Wednesday, March 26, 2008

Scatology

Large man: "Who's that, then?"
Cart driver: "I dunno, must be a King."
Large man: "Why?"
Cart driver: "He hasn't got shit all over him."

Monty Python and the Holy Grail

I'm still here, Dear Readers. Truly.

I have just been struggling a little with uncharacteristic tongue-tiedness in the face of the magnificently operatic Cluster Fuck of the Century we have all been witnessing for the last week or so; namely, the Bear Stearns Imbroglio.1

I mean, what can one say? It is magnificent, it is operatic, and it makes Hiroshima look like a damp squib in a Folgers coffee can.2

Depending on which source you listen to, JPMorgan's Jamie Dimon is either a reluctant pawn in Hank Paulson and Ben Bernanke's vengeful plot to ram a splintered stick up Jimmy Cayne's ass for DK-ing the Fed and Wall Street when Long-Term Capital blew up ten years ago, or he is a Machiavellian monster who is taking out his two-dollar broker's insecurities by buggering anyone in a three piece suit he can get his greasy little hands on.

Bear Stearns' shareholders, of course, are totally fucked. I do not know what the market rate for bareback anal is in this town, but Eliot Spitzer's recently publicized travails lead me to believe it is a lot more than $2.00 (or $10.00) per share. I am sure no-one, including me, feels sorry for billionaire Joe Lewis, but you do not need to be Bill Clinton to feel the pain of thousands of BSC support staff and administrative assistants in Staten Island, Brooklyn, and elsewhere who are gazing hopelessly at a smoking crater where their company stock retirement plan used to be.

The investment bankers and traders at Bear have been royally rogered, as well. No-one feels sorry for them, of course, especially the Lord of the Flies crowd clogging the comment pages of the New York Times DealBook and the WSJ Deal Journal. Although I suspect each and every one of those pseudo-socialists cackling merrily at the evaporation of billions of dollars of wealth from the personal balance sheets of BSC bankers would themselves be far more willing to chop their little peckers off with a rusty knife than suffer a similar percentage hit to their own financial position. Risk-averse pussies.

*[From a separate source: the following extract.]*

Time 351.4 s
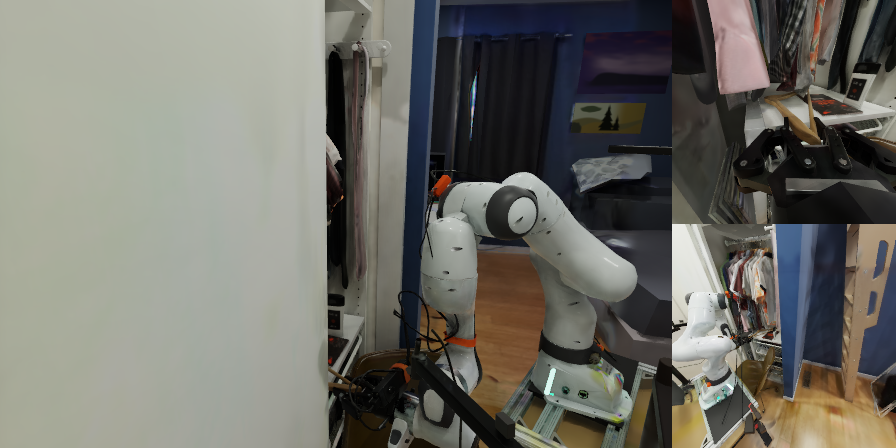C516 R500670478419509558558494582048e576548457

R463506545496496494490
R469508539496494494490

Some of the bankers and traders with marketable skills (or salacious photographs of Jamie Dimon and Jessica Bibliowicz) will land on their feet, either at JPMorgan or elsewhere. But Wall Street is contracting, so many will not. The ones who don't are probably gone for good, and face the prospect of limping off to a corporate development job at Pfizer with a permanently shrunken balance sheet, to boot. The ones who do survive, weakened but employed, will be an interesting test case of Martin Wolf's thesis that incentive clawback is the proper way to pay financial workers. ($170 to $10 per share is a helluva clawback.) I, for one, think these bankers will be even more motivated to rape and pillage the financial system in order to rebuild their ill-gotten gains as fast as possible. Plus, you can bet their wives and girlfriends will give them the Lysistrata treatment until they have enough coin to send Sweetcheeks back to the Metropolitan Museum Gala in this year's dress.

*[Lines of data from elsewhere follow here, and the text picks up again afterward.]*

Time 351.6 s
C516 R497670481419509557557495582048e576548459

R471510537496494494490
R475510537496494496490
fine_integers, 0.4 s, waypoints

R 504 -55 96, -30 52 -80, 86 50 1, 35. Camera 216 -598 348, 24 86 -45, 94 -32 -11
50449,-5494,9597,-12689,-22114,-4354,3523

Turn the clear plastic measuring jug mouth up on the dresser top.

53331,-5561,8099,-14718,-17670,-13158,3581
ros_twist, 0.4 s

The professional commentators and kibitzers have already weighed in on What This All Means to life, the universe, and everything, so I will spare you my trite regurgitations on moral hazard, social justice, and the price of peas in Shenzhen. Suffice it to say that this was a political decision by the Treasury and the Fed to intervene, and we will all enjoy years of political theater as various demagogues dissect, revile, and second-guess decisions made in the heat of the moment two weekends ago. Already, Senators Baucus and Grassley are sharpening their pitchforks and dusting off their torches for a nice, public lynching of the Great and Powerful involved. I could offer worse advice to Ben Bernanke and Hank Paulson than for the former to shave his shit-eating beard and the latter to practice looking short and humble, for a change.

From the perspective of Monty Python's cart driver, no-one has come off looking like a King in this scenario.

1 Plus, I just returned from vacation, fer chrissakes. Which of you bozos is it who decides to push the Big Red Button every time I leave town for a little R&R? Sheesh.
2 Back off, Political Correctness Police. This is a Wall Street rag, written from the point of view of the capital markets and investment banking. You want fair and balanced, go read the Bhutan Daily News. In the meantime, you can kiss my salty edamame.